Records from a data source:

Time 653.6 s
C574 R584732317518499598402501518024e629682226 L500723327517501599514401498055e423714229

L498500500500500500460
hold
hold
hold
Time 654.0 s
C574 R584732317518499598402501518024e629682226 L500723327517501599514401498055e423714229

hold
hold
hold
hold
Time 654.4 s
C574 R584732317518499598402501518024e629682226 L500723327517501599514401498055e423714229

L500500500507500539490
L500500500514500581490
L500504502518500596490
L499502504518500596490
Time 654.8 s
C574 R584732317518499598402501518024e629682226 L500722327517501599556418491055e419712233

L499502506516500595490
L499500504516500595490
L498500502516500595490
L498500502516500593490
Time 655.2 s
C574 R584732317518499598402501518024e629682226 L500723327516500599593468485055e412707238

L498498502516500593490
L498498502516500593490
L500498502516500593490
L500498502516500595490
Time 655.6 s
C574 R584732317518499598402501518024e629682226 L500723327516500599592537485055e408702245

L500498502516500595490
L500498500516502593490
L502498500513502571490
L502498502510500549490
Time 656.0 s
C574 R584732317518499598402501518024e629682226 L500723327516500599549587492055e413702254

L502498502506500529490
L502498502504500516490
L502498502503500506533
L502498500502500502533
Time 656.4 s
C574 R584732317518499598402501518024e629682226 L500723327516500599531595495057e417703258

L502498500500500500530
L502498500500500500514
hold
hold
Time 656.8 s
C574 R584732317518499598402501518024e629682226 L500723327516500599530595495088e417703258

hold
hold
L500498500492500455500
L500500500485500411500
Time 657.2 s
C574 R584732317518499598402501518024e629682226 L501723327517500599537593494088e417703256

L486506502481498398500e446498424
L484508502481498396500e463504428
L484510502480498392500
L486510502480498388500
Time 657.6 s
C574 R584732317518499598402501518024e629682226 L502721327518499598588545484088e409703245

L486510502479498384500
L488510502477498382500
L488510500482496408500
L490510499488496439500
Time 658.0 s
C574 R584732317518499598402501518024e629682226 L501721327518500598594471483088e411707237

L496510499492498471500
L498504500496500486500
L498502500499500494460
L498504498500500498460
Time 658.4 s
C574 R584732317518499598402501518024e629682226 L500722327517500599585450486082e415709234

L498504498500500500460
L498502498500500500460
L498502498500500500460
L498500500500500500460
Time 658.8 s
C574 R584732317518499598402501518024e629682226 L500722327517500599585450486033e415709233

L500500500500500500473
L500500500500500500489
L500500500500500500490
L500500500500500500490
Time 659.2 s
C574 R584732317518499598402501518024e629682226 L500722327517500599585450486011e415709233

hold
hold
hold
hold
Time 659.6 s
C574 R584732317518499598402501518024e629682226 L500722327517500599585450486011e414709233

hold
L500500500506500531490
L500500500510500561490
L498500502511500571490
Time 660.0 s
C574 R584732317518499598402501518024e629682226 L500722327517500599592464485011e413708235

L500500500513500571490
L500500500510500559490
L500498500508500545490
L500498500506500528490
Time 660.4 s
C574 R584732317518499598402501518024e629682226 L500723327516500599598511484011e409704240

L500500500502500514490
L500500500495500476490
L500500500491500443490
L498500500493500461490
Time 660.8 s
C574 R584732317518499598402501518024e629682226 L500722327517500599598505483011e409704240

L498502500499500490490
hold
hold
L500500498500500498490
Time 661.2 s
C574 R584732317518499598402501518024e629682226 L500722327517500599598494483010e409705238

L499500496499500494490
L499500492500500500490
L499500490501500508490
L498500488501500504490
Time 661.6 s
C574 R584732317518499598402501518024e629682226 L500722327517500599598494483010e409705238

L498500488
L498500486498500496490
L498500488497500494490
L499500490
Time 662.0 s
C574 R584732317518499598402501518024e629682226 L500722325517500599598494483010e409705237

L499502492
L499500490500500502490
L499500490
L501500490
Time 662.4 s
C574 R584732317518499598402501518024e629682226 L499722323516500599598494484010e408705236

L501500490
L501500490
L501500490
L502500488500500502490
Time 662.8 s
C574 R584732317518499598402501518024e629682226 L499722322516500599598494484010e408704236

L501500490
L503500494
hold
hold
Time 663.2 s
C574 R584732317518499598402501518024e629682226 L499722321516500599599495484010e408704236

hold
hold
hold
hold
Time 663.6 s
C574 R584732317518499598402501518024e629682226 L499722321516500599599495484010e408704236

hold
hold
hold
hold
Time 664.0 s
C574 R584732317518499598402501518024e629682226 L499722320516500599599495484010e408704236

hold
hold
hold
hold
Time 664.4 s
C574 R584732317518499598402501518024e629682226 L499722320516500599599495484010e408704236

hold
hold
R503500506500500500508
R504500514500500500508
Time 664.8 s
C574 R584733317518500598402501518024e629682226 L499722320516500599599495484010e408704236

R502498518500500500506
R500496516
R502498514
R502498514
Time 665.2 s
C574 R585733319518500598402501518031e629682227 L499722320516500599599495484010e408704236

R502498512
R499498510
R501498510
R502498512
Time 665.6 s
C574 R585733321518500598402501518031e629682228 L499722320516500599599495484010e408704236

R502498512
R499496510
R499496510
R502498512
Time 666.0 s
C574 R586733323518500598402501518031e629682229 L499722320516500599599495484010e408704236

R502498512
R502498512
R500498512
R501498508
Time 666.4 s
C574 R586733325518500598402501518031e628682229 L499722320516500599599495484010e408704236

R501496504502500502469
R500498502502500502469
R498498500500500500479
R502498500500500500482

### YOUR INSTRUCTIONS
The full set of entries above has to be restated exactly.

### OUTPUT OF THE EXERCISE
Time 653.6 s
C574 R584732317518499598402501518024e629682226 L500723327517501599514401498055e423714229

L498500500500500500460
hold
hold
hold
Time 654.0 s
C574 R584732317518499598402501518024e629682226 L500723327517501599514401498055e423714229

hold
hold
hold
hold
Time 654.4 s
C574 R584732317518499598402501518024e629682226 L500723327517501599514401498055e423714229

L500500500507500539490
L500500500514500581490
L500504502518500596490
L499502504518500596490
Time 654.8 s
C574 R584732317518499598402501518024e629682226 L500722327517501599556418491055e419712233

L499502506516500595490
L499500504516500595490
L498500502516500595490
L498500502516500593490
Time 655.2 s
C574 R584732317518499598402501518024e629682226 L500723327516500599593468485055e412707238

L498498502516500593490
L498498502516500593490
L500498502516500593490
L500498502516500595490
Time 655.6 s
C574 R584732317518499598402501518024e629682226 L500723327516500599592537485055e408702245

L500498502516500595490
L500498500516502593490
L502498500513502571490
L502498502510500549490
Time 656.0 s
C574 R584732317518499598402501518024e629682226 L500723327516500599549587492055e413702254

L502498502506500529490
L502498502504500516490
L502498502503500506533
L502498500502500502533
Time 656.4 s
C574 R584732317518499598402501518024e629682226 L500723327516500599531595495057e417703258

L502498500500500500530
L502498500500500500514
hold
hold
Time 656.8 s
C574 R584732317518499598402501518024e629682226 L500723327516500599530595495088e417703258

hold
hold
L500498500492500455500
L500500500485500411500
Time 657.2 s
C574 R584732317518499598402501518024e629682226 L501723327517500599537593494088e417703256

L486506502481498398500e446498424
L484508502481498396500e463504428
L484510502480498392500
L486510502480498388500
Time 657.6 s
C574 R584732317518499598402501518024e629682226 L502721327518499598588545484088e409703245

L486510502479498384500
L488510502477498382500
L488510500482496408500
L490510499488496439500
Time 658.0 s
C574 R584732317518499598402501518024e629682226 L501721327518500598594471483088e411707237

L496510499492498471500
L498504500496500486500
L498502500499500494460
L498504498500500498460
Time 658.4 s
C574 R584732317518499598402501518024e629682226 L500722327517500599585450486082e415709234

L498504498500500500460
L498502498500500500460
L498502498500500500460
L498500500500500500460
Time 658.8 s
C574 R584732317518499598402501518024e629682226 L500722327517500599585450486033e415709233

L500500500500500500473
L500500500500500500489
L500500500500500500490
L500500500500500500490
Time 659.2 s
C574 R584732317518499598402501518024e629682226 L500722327517500599585450486011e415709233

hold
hold
hold
hold
Time 659.6 s
C574 R584732317518499598402501518024e629682226 L500722327517500599585450486011e414709233

hold
L500500500506500531490
L500500500510500561490
L498500502511500571490
Time 660.0 s
C574 R584732317518499598402501518024e629682226 L500722327517500599592464485011e413708235

L500500500513500571490
L500500500510500559490
L500498500508500545490
L500498500506500528490
Time 660.4 s
C574 R584732317518499598402501518024e629682226 L500723327516500599598511484011e409704240

L500500500502500514490
L500500500495500476490
L500500500491500443490
L498500500493500461490
Time 660.8 s
C574 R584732317518499598402501518024e629682226 L500722327517500599598505483011e409704240

L498502500499500490490
hold
hold
L500500498500500498490
Time 661.2 s
C574 R584732317518499598402501518024e629682226 L500722327517500599598494483010e409705238

L499500496499500494490
L499500492500500500490
L499500490501500508490
L498500488501500504490
Time 661.6 s
C574 R584732317518499598402501518024e629682226 L500722327517500599598494483010e409705238

L498500488
L498500486498500496490
L498500488497500494490
L499500490
Time 662.0 s
C574 R584732317518499598402501518024e629682226 L500722325517500599598494483010e409705237

L499502492
L499500490500500502490
L499500490
L501500490
Time 662.4 s
C574 R584732317518499598402501518024e629682226 L499722323516500599598494484010e408705236

L501500490
L501500490
L501500490
L502500488500500502490
Time 662.8 s
C574 R584732317518499598402501518024e629682226 L499722322516500599598494484010e408704236

L501500490
L503500494
hold
hold
Time 663.2 s
C574 R584732317518499598402501518024e629682226 L499722321516500599599495484010e408704236

hold
hold
hold
hold
Time 663.6 s
C574 R584732317518499598402501518024e629682226 L499722321516500599599495484010e408704236

hold
hold
hold
hold
Time 664.0 s
C574 R584732317518499598402501518024e629682226 L499722320516500599599495484010e408704236

hold
hold
hold
hold
Time 664.4 s
C574 R584732317518499598402501518024e629682226 L499722320516500599599495484010e408704236

hold
hold
R503500506500500500508
R504500514500500500508
Time 664.8 s
C574 R584733317518500598402501518024e629682226 L499722320516500599599495484010e408704236

R502498518500500500506
R500496516
R502498514
R502498514
Time 665.2 s
C574 R585733319518500598402501518031e629682227 L499722320516500599599495484010e408704236

R502498512
R499498510
R501498510
R502498512
Time 665.6 s
C574 R585733321518500598402501518031e629682228 L499722320516500599599495484010e408704236

R502498512
R499496510
R499496510
R502498512
Time 666.0 s
C574 R586733323518500598402501518031e629682229 L499722320516500599599495484010e408704236

R502498512
R502498512
R500498512
R501498508
Time 666.4 s
C574 R586733325518500598402501518031e628682229 L499722320516500599599495484010e408704236

R501496504502500502469
R500498502502500502469
R498498500500500500479
R502498500500500500482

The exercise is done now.